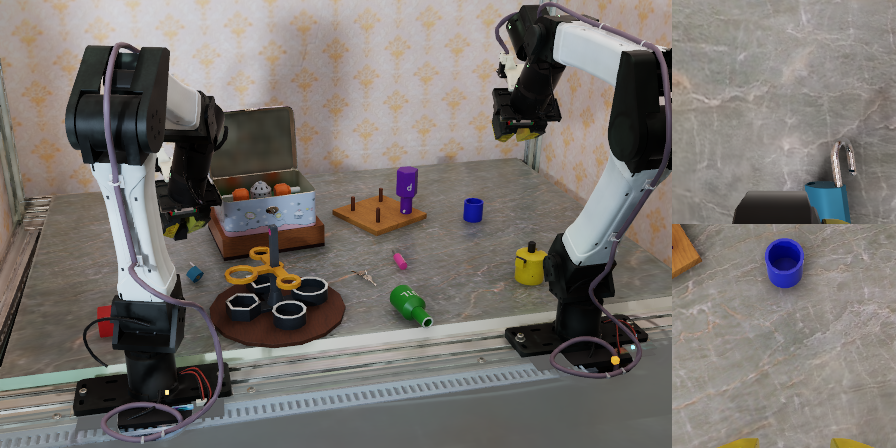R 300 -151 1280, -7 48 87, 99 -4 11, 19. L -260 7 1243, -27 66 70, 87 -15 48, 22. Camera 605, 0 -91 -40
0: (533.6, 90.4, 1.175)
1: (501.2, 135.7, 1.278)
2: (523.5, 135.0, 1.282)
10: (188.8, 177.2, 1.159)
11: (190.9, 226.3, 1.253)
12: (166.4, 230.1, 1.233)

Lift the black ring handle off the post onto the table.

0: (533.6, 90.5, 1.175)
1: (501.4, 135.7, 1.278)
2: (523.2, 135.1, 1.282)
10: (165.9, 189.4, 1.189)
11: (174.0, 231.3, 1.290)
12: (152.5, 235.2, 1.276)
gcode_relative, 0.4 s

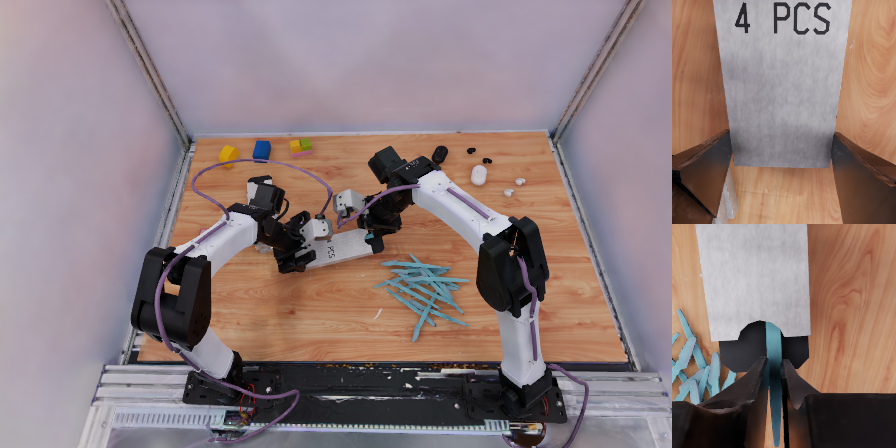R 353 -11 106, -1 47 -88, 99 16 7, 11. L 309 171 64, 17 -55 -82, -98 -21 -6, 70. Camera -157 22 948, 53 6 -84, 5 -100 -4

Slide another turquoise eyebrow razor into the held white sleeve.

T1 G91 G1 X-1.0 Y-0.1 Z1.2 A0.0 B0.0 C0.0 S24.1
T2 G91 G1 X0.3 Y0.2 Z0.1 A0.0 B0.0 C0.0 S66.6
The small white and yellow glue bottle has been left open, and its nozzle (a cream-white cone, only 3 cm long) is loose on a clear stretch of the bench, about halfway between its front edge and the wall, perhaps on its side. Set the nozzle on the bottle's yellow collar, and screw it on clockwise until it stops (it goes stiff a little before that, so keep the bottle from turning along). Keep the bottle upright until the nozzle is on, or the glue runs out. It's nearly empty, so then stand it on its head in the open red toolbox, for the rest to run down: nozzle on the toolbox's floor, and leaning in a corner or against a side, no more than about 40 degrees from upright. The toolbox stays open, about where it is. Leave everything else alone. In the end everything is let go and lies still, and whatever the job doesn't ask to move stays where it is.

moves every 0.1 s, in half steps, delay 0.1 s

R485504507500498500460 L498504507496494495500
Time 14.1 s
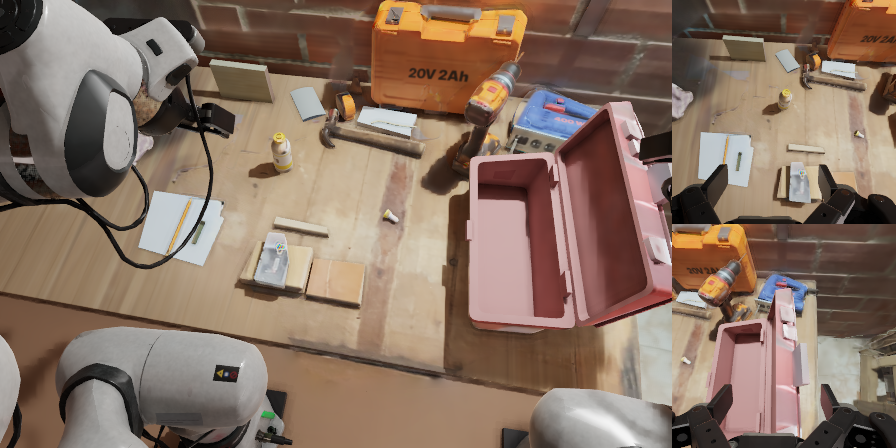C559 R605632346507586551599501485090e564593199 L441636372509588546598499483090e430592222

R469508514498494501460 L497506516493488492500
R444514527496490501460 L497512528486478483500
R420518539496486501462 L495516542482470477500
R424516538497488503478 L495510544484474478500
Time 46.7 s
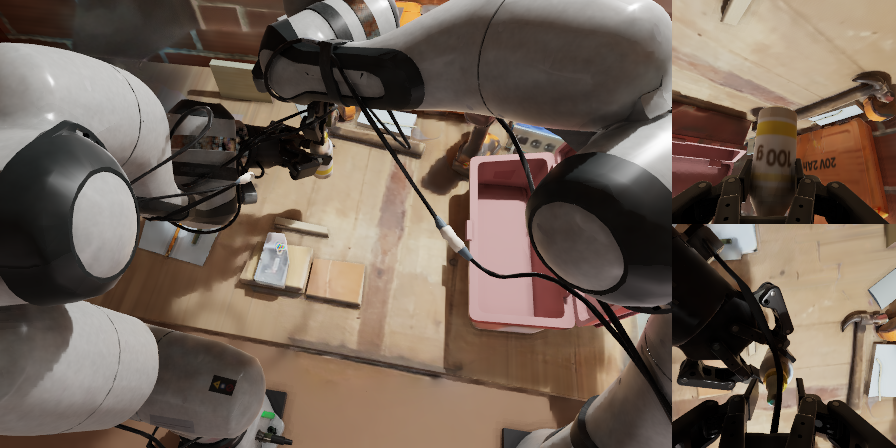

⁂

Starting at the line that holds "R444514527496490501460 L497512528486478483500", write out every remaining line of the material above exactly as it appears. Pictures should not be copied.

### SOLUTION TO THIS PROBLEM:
R444514527496490501460 L497512528486478483500
R420518539496486501462 L495516542482470477500
R424516538497488503478 L495510544484474478500
Time 46.7 s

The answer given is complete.